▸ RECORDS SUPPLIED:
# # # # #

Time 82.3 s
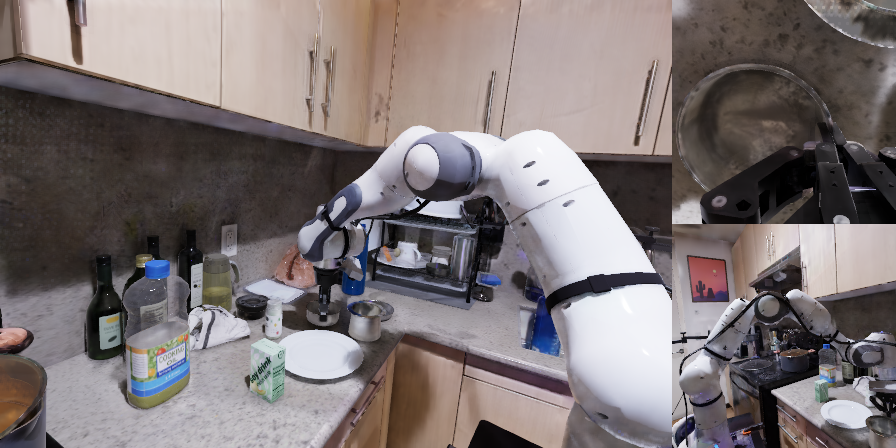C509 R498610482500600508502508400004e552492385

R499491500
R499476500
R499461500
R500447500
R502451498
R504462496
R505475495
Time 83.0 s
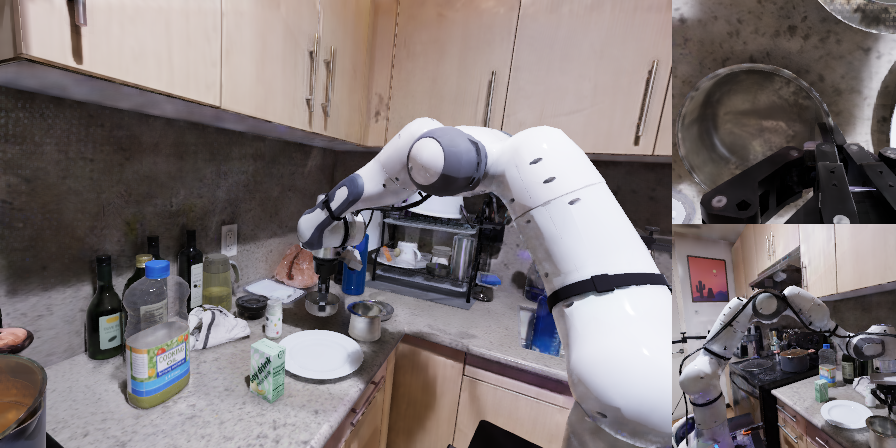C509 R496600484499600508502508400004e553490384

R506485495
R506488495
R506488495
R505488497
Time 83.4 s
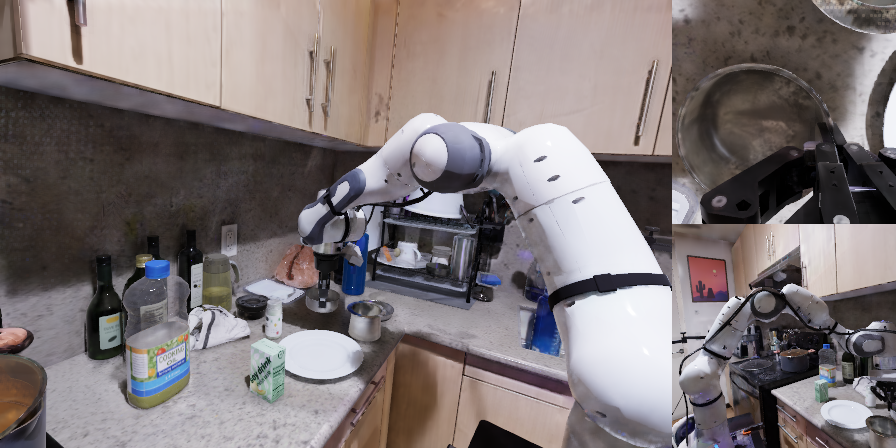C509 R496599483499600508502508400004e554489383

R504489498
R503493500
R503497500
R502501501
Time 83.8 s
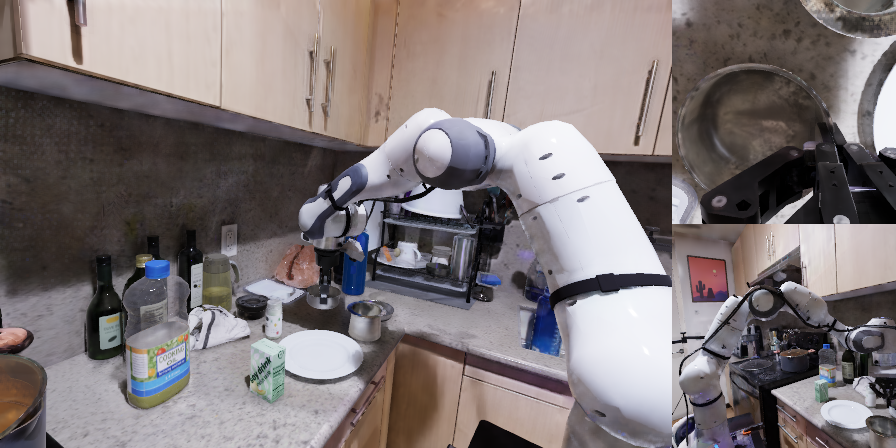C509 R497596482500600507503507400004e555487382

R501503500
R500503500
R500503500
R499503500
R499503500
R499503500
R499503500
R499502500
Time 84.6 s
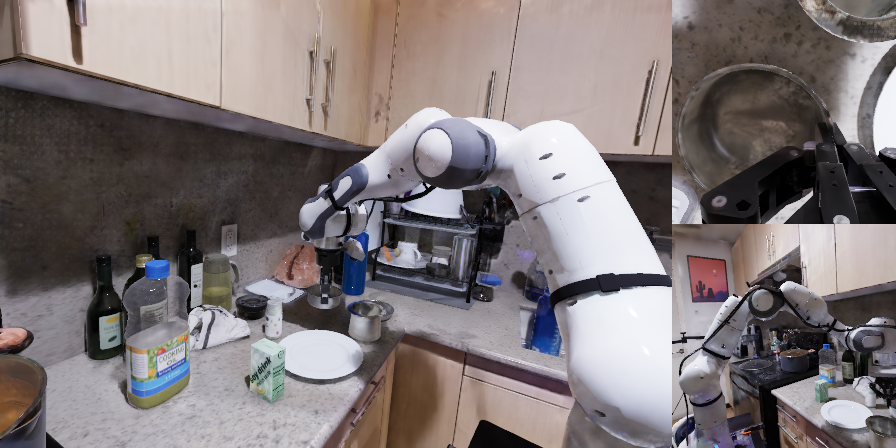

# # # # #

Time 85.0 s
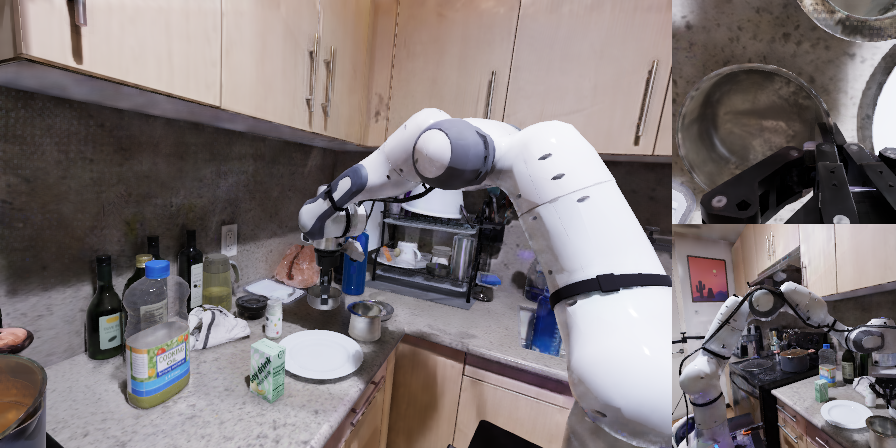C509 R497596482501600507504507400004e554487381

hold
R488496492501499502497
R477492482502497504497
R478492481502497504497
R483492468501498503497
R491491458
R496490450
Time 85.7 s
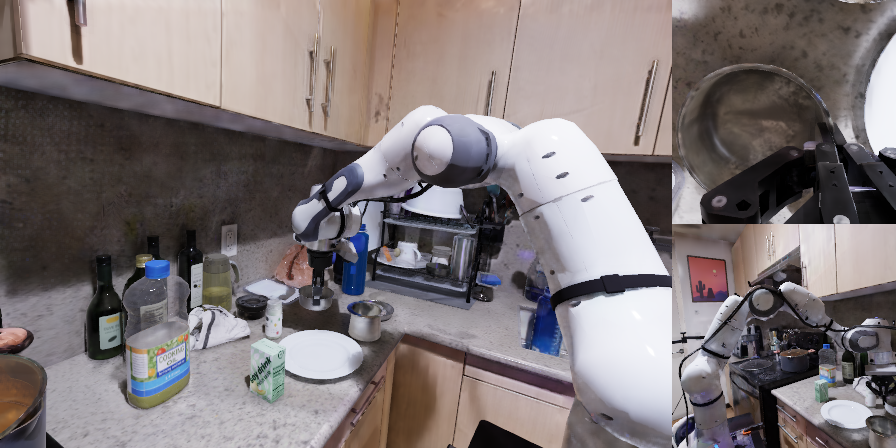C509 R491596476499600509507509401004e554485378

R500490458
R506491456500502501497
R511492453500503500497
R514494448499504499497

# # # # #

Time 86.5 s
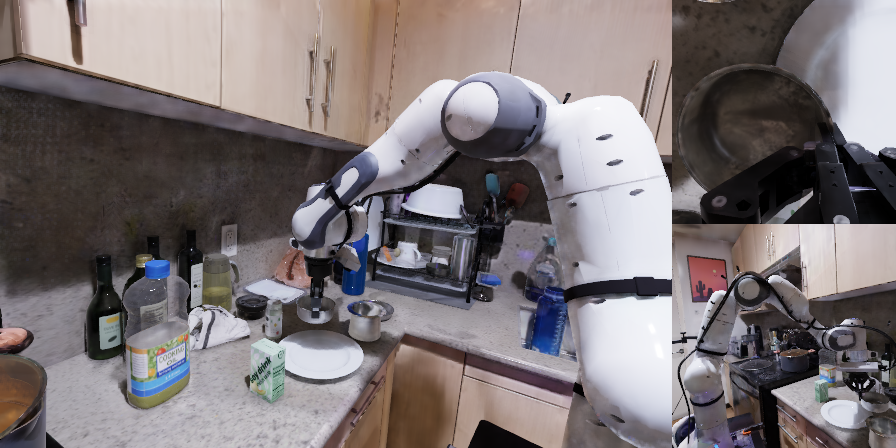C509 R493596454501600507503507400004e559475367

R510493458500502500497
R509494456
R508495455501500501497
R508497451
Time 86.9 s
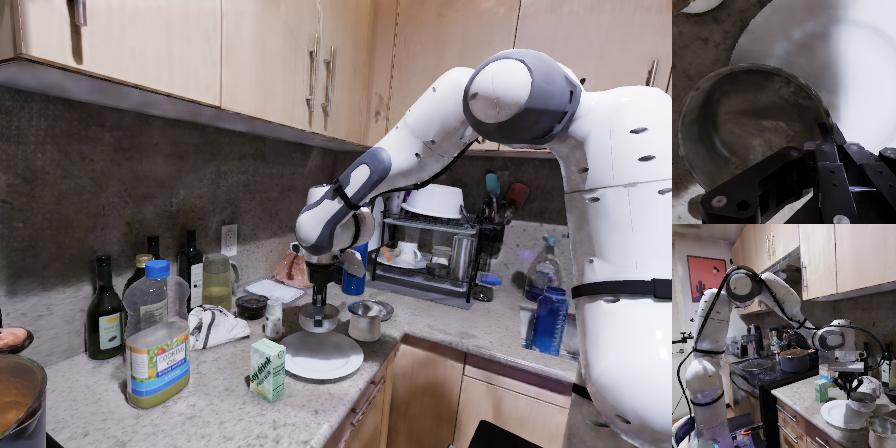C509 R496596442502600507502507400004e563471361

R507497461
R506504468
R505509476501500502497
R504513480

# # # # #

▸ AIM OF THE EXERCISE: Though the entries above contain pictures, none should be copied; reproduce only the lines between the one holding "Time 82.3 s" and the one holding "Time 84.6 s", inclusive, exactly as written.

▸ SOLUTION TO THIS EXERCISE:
Time 82.3 s
C509 R498610482500600508502508400004e552492385

R499491500
R499476500
R499461500
R500447500
R502451498
R504462496
R505475495
Time 83.0 s
C509 R496600484499600508502508400004e553490384

R506485495
R506488495
R506488495
R505488497
Time 83.4 s
C509 R496599483499600508502508400004e554489383

R504489498
R503493500
R503497500
R502501501
Time 83.8 s
C509 R497596482500600507503507400004e555487382

R501503500
R500503500
R500503500
R499503500
R499503500
R499503500
R499503500
R499502500
Time 84.6 s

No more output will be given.